We employ a feed-forward artificial neural network to extrapolate at large model spaces the results of {\it ab-initio} hypernuclear No-Core Shell Model calculations for the $\Lambda$ separation energy $B_\Lambda$ of the lightest hypernuclei, $^3_\Lambda$H, $^4_\Lambda$H and $^4_\Lambda$He, obtained in computationally accessible harmonic oscillator basis spaces using chiral nucleon-nucleon, nucleon-nucleon-nucleon and hyperon-nucleon interactions. The overfitting problem is avoided by enlarging the size of the input dataset and by introducing a Gaussian noise during the training process of the neural network.
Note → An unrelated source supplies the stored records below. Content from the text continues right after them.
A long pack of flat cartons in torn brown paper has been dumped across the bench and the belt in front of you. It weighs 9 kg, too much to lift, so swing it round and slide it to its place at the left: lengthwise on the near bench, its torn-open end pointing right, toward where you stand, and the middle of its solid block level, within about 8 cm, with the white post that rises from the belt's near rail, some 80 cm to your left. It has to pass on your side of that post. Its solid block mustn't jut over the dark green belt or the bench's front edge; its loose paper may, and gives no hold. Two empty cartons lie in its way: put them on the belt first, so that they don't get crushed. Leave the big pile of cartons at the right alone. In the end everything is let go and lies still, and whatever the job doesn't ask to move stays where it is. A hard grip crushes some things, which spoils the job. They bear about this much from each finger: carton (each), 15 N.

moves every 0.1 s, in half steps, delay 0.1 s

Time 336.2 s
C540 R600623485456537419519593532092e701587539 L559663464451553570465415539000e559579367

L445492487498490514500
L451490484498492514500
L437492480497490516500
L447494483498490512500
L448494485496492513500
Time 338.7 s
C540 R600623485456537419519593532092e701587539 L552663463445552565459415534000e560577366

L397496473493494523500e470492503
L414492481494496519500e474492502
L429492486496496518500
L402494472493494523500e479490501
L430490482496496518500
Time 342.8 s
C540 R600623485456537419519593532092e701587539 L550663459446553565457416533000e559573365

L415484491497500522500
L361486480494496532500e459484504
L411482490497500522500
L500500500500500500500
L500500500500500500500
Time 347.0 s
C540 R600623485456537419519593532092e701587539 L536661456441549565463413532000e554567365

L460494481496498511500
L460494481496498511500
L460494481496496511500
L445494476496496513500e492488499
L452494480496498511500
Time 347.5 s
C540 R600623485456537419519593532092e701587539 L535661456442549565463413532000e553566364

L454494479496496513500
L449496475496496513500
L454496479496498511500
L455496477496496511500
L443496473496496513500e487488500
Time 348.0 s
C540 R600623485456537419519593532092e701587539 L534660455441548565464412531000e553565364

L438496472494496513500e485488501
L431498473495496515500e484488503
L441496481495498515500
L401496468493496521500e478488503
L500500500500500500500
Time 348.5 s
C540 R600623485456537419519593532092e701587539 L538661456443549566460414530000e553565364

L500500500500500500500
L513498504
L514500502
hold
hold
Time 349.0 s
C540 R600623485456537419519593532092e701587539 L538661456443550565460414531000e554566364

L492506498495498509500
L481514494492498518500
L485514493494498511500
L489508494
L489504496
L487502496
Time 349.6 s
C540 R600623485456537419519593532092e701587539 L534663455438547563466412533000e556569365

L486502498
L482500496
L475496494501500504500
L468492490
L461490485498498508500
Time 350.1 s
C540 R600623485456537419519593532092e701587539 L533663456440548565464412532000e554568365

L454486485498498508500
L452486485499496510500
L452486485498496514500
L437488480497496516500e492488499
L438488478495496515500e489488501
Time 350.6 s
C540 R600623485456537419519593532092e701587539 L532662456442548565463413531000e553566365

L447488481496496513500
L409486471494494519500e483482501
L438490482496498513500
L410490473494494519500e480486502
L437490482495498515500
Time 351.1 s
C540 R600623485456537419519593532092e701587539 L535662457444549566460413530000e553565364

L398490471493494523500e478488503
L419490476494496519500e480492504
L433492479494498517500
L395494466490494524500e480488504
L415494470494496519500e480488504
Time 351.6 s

We find that a network with a single hidden layer of eight neurons is sufficient to extrapolate correctly the value of the $\Lambda$ separation energy to model spaces of size $N_{max}=100$. The results obtained are in agreement with the experimental data in the case of $^3_\Lambda$H and the $0^+$ state of $^4_\Lambda$He, although they are off of the experiment by about $0.3$ MeV for both the $0^+$ and $1^+$states of $^4_\Lambda$H and the $1^+$ state of $^4_\Lambda$He. We find that our results are in excellent agreement with those obtained using other extrapolation schemes of the No-Core Shell Model calculations, showing this that an ANN is a reliable method to extrapolate the results of hypernuclear No-Core Shell Model calculations to large model spaces.